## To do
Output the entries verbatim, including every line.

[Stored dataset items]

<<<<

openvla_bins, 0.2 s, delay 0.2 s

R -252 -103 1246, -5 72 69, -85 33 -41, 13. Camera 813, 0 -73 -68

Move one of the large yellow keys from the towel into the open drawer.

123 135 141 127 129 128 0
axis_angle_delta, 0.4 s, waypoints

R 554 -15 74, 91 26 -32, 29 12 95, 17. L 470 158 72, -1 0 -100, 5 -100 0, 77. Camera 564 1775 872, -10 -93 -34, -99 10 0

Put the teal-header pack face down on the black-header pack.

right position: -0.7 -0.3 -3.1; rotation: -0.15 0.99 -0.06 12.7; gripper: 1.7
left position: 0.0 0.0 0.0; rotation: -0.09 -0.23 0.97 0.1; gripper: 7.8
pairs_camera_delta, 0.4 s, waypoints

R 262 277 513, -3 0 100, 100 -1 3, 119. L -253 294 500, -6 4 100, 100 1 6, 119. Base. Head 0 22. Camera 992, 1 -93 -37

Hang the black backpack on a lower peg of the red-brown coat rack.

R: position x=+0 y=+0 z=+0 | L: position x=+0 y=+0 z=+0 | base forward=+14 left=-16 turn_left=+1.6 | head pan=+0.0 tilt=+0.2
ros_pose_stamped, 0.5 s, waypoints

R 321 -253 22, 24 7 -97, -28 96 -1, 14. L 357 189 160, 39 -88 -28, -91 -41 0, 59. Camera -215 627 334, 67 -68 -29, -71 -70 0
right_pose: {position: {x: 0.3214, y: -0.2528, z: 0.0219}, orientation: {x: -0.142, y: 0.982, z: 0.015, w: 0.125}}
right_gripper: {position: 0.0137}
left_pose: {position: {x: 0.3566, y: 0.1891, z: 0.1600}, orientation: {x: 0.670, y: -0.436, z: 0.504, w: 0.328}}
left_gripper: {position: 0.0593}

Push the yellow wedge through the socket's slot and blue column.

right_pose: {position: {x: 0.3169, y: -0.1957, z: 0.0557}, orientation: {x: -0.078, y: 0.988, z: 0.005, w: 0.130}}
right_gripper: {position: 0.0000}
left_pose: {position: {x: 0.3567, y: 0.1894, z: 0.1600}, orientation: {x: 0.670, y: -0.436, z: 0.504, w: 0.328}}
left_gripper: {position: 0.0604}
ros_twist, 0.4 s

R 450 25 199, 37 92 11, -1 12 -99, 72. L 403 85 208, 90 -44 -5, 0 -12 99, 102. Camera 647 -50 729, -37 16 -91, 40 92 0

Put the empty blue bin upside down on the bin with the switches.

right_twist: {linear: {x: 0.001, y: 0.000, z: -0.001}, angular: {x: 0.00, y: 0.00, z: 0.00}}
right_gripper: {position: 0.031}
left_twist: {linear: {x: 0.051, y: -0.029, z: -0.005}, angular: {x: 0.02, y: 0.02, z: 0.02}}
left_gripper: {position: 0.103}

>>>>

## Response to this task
openvla_bins, 0.2 s, delay 0.2 s

R -252 -103 1246, -5 72 69, -85 33 -41, 13. Camera 813, 0 -73 -68

Move one of the large yellow keys from the towel into the open drawer.

123 135 141 127 129 128 0
axis_angle_delta, 0.4 s, waypoints

R 554 -15 74, 91 26 -32, 29 12 95, 17. L 470 158 72, -1 0 -100, 5 -100 0, 77. Camera 564 1775 872, -10 -93 -34, -99 10 0

Put the teal-header pack face down on the black-header pack.

right position: -0.7 -0.3 -3.1; rotation: -0.15 0.99 -0.06 12.7; gripper: 1.7
left position: 0.0 0.0 0.0; rotation: -0.09 -0.23 0.97 0.1; gripper: 7.8
pairs_camera_delta, 0.4 s, waypoints

R 262 277 513, -3 0 100, 100 -1 3, 119. L -253 294 500, -6 4 100, 100 1 6, 119. Base. Head 0 22. Camera 992, 1 -93 -37

Hang the black backpack on a lower peg of the red-brown coat rack.

R: position x=+0 y=+0 z=+0 | L: position x=+0 y=+0 z=+0 | base forward=+14 left=-16 turn_left=+1.6 | head pan=+0.0 tilt=+0.2
ros_pose_stamped, 0.5 s, waypoints

R 321 -253 22, 24 7 -97, -28 96 -1, 14. L 357 189 160, 39 -88 -28, -91 -41 0, 59. Camera -215 627 334, 67 -68 -29, -71 -70 0
right_pose: {position: {x: 0.3214, y: -0.2528, z: 0.0219}, orientation: {x: -0.142, y: 0.982, z: 0.015, w: 0.125}}
right_gripper: {position: 0.0137}
left_pose: {position: {x: 0.3566, y: 0.1891, z: 0.1600}, orientation: {x: 0.670, y: -0.436, z: 0.504, w: 0.328}}
left_gripper: {position: 0.0593}

Push the yellow wedge through the socket's slot and blue column.

right_pose: {position: {x: 0.3169, y: -0.1957, z: 0.0557}, orientation: {x: -0.078, y: 0.988, z: 0.005, w: 0.130}}
right_gripper: {position: 0.0000}
left_pose: {position: {x: 0.3567, y: 0.1894, z: 0.1600}, orientation: {x: 0.670, y: -0.436, z: 0.504, w: 0.328}}
left_gripper: {position: 0.0604}
ros_twist, 0.4 s

R 450 25 199, 37 92 11, -1 12 -99, 72. L 403 85 208, 90 -44 -5, 0 -12 99, 102. Camera 647 -50 729, -37 16 -91, 40 92 0

Put the empty blue bin upside down on the bin with the switches.

right_twist: {linear: {x: 0.001, y: 0.000, z: -0.001}, angular: {x: 0.00, y: 0.00, z: 0.00}}
right_gripper: {position: 0.031}
left_twist: {linear: {x: 0.051, y: -0.029, z: -0.005}, angular: {x: 0.02, y: 0.02, z: 0.02}}
left_gripper: {position: 0.103}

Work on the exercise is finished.